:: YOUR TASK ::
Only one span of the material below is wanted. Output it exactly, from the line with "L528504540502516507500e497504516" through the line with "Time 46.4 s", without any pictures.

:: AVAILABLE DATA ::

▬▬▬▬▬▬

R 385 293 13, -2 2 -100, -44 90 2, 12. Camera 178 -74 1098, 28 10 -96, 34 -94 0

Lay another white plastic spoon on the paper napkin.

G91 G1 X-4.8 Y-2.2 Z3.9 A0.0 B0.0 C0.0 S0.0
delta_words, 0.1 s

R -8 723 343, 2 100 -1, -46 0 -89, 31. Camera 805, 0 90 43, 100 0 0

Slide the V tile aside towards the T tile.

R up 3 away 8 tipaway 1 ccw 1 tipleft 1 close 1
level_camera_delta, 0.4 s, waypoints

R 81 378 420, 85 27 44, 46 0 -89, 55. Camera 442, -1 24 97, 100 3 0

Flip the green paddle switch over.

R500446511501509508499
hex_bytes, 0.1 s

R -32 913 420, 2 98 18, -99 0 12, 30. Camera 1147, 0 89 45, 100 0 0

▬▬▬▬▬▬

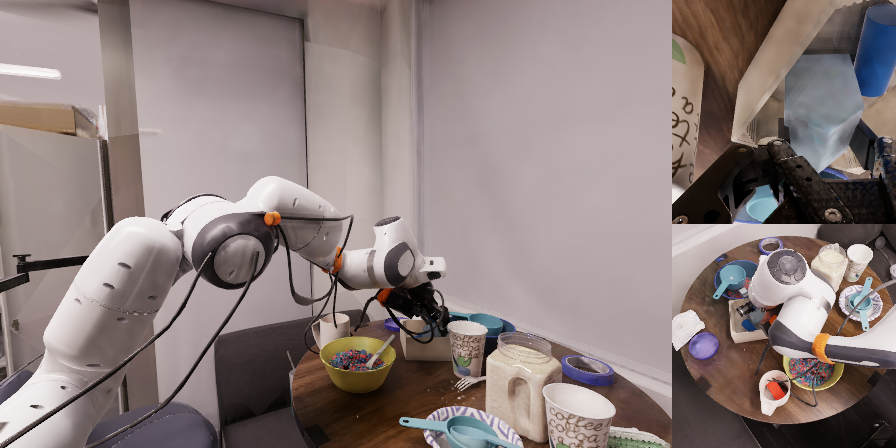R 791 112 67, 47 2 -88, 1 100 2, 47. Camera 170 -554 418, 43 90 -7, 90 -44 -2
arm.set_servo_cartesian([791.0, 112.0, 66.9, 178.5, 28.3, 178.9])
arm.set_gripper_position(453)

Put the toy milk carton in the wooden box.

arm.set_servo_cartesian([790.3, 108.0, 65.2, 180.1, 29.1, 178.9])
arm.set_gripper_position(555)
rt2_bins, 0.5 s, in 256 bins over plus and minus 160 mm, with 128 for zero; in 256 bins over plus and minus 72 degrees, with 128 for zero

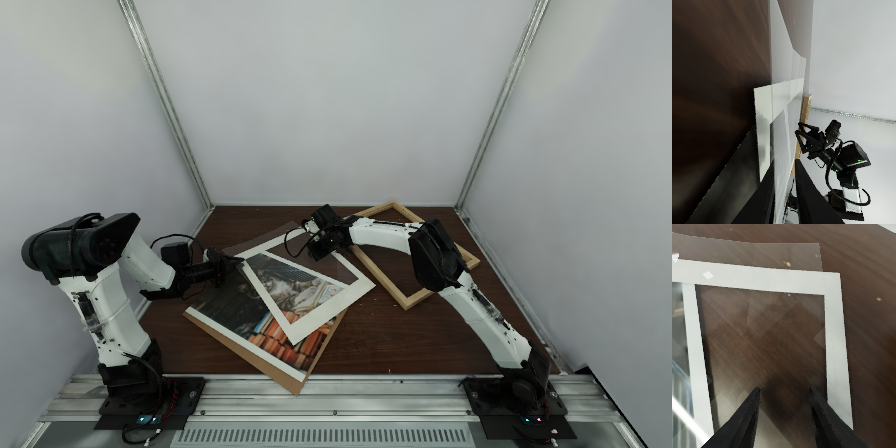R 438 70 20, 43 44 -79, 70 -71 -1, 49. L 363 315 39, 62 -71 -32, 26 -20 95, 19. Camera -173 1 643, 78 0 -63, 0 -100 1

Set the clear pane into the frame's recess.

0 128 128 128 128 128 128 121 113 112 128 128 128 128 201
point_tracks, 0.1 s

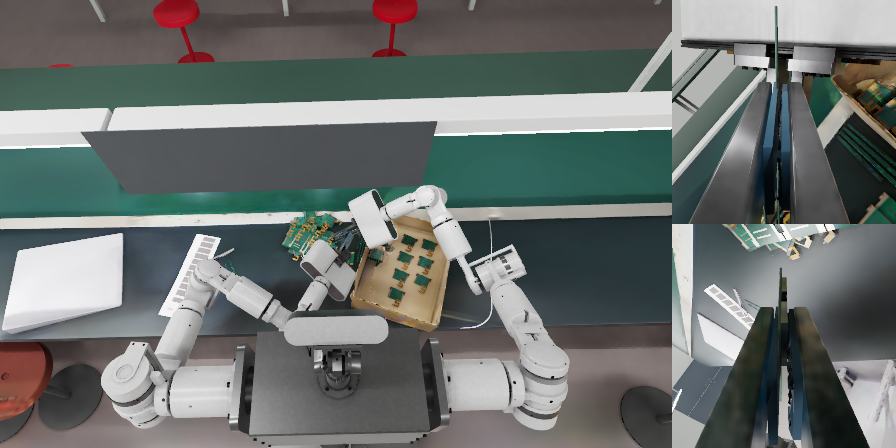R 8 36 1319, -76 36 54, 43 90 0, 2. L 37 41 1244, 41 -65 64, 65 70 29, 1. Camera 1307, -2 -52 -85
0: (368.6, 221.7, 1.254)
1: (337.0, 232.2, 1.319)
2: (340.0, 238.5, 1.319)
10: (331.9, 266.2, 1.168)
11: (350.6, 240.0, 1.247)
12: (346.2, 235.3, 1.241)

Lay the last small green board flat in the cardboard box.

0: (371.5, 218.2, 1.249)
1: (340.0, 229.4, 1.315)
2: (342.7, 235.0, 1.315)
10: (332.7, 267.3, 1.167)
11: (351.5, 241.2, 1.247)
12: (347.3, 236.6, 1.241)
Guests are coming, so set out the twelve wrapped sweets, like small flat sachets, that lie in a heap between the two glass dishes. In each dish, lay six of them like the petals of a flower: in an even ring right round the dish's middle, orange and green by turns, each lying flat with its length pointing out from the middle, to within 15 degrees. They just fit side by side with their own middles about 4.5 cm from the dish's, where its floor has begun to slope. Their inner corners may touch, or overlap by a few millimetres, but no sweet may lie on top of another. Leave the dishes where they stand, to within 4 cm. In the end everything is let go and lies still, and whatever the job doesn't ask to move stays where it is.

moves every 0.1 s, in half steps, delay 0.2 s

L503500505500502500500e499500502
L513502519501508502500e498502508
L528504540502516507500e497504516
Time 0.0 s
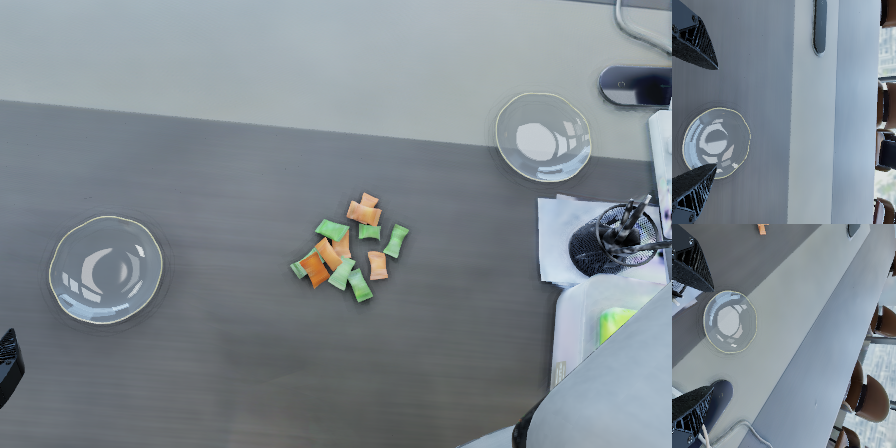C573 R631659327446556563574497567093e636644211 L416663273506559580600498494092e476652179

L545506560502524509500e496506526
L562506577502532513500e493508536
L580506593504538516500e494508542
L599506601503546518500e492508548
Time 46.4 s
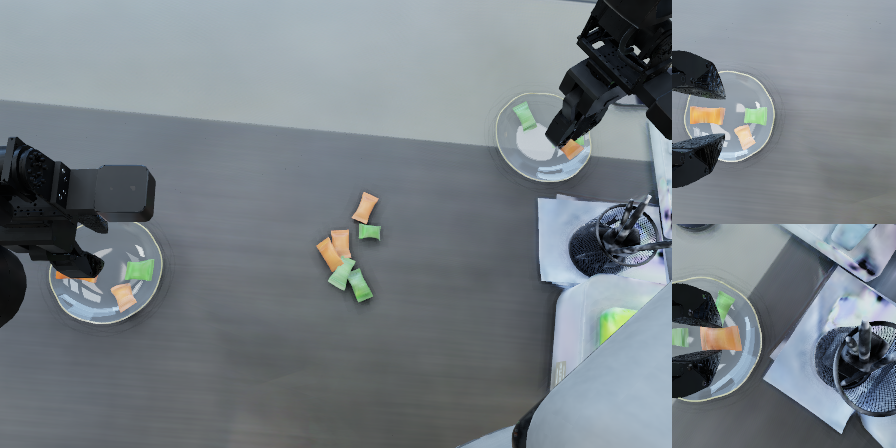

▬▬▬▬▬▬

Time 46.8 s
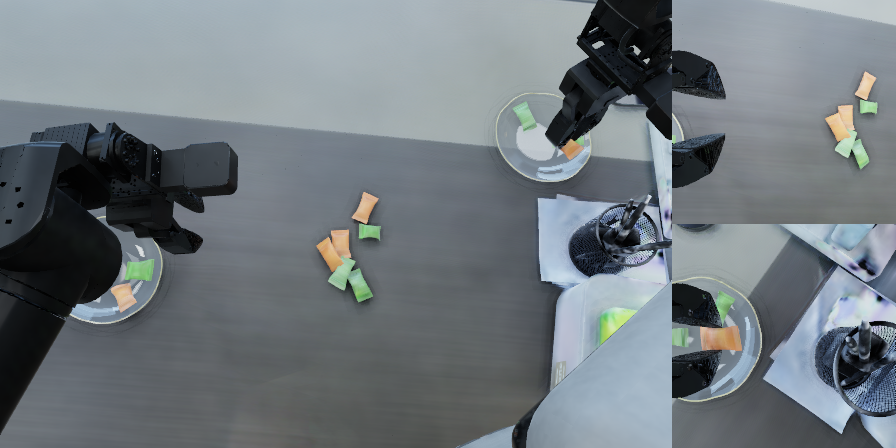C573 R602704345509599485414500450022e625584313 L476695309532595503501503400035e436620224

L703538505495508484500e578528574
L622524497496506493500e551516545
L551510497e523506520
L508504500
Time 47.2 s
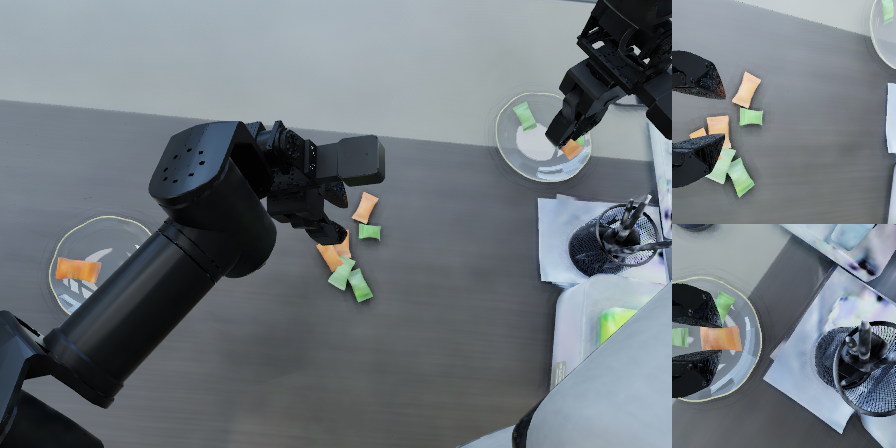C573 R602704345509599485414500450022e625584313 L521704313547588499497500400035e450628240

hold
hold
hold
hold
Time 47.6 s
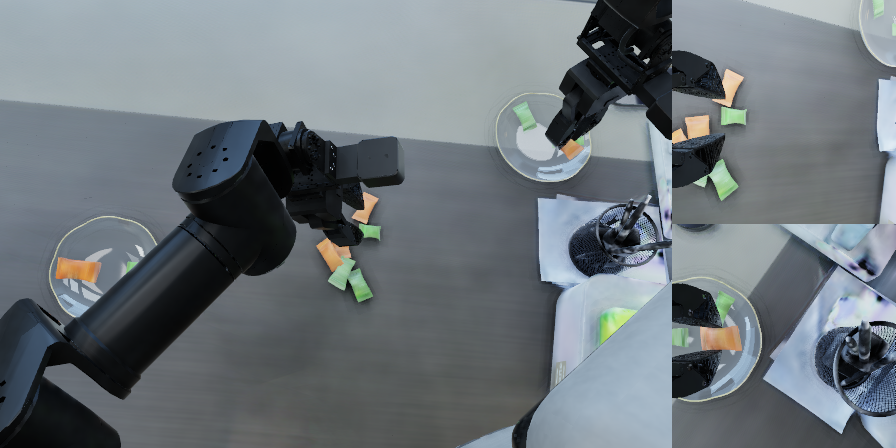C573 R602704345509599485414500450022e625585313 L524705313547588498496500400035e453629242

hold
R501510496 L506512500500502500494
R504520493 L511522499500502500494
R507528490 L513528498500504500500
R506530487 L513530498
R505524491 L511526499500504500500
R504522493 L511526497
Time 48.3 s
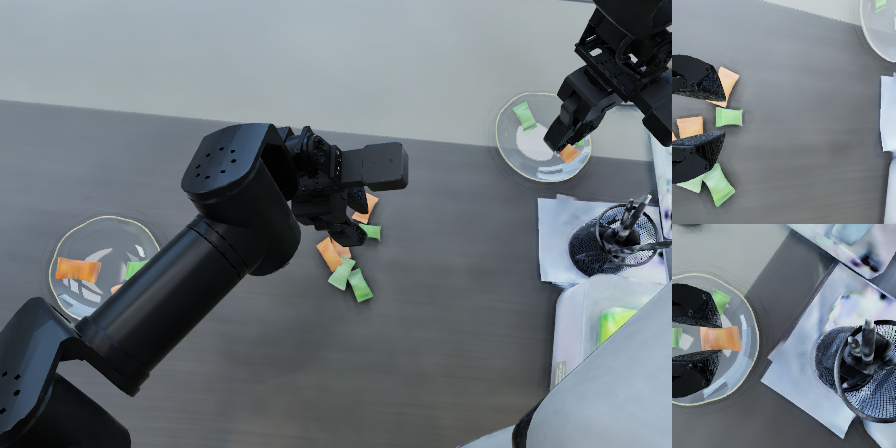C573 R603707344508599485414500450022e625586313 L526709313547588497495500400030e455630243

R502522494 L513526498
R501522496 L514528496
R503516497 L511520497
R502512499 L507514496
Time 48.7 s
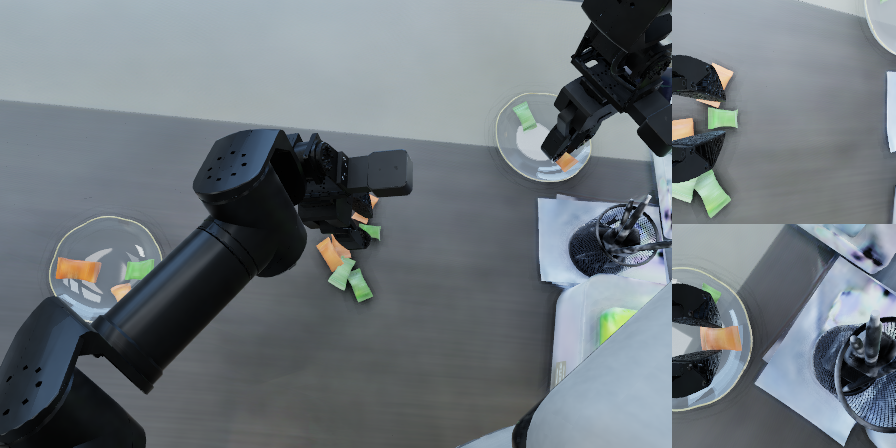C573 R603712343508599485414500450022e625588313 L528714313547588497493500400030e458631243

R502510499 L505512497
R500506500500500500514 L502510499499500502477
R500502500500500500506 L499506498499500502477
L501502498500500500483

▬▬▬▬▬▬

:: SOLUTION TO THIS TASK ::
L528504540502516507500e497504516
Time 0.0 s
C573 R631659327446556563574497567093e636644211 L416663273506559580600498494092e476652179

L545506560502524509500e496506526
L562506577502532513500e493508536
L580506593504538516500e494508542
L599506601503546518500e492508548
Time 46.4 s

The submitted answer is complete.